Klimawandel Jahrtausende ohne Abkühlung

Wann kommt die nächste Eiszeit? Wohl später als eigentlich erwartet. Treibhausgase verschieben die Kaltphase um 8500 Jahre, rechnen britische Forscher vor - und halten dies für keine gute Nachricht.

Das Spiel "Was wäre gewesen, wenn?" belebt nicht nur manche öde Party, sondern auch Debatten in der Wissenschaft. Im jüngsten Fall geht es um die Frage, wann ohne die vom Menschen freigesetzten Treibhausgase die nächste Eiszeit anfangen würde.
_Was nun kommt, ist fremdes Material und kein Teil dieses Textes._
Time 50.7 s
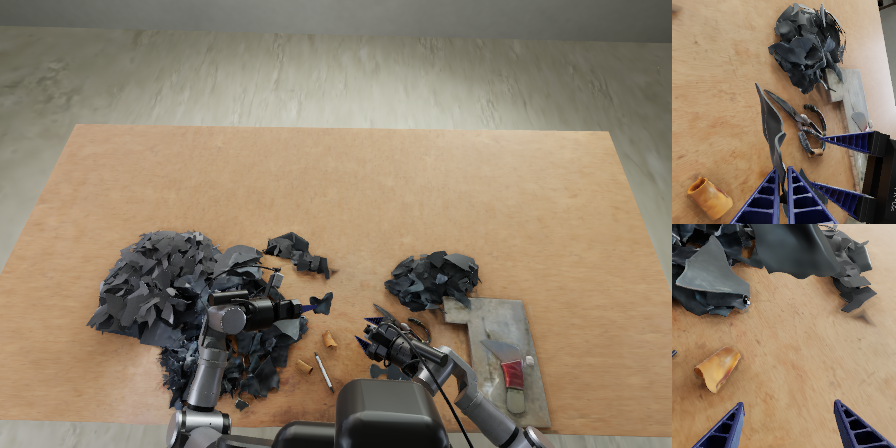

Die Frage ist nicht einfach zu beantworten, weil das Klima von Details der Erdbahn und der Leuchtkraft der Sonne, von Meeresströmungen und Treibhausgasen abhängt.

Ein Team um Chronis Tzedakis vom University College London hat nun diese Parameter über frühere Erwärmungszyklen verglichen (Nature Geoscience, online). Am ehesten stimmt die geologische Gegenwart demnach mit der Situation vor 780.000 Jahren überein.

Die Forscher schließen daraus, dass auf einer nicht vom Menschen beherrschten Erde die nächste Eiszeit in spätestens 1500 Jahren begonnen hätte. Der Planet besäße dann wohl wie beim historischen Vorbild einen CO2-Spiegel um 240 ppm (Teile pro Million Luftmoleküle); tatsächlich hat die Menschheit den Wert seit 1850 von 280 auf fast 390 ppm gesteigert.

Unter diesen Bedingungen dürfte die nächste Eiszeit mindestens 10.000 Jahre auf sich warten lassen, sagt Jim Channell, Koautor der Studie von der University of Florida. Er hält das für keine gute Nachricht. In der verlängerten Warmzeit dürfte der Eispanzer der Antarktis schmelzen und den Meeresspiegel hochtreiben.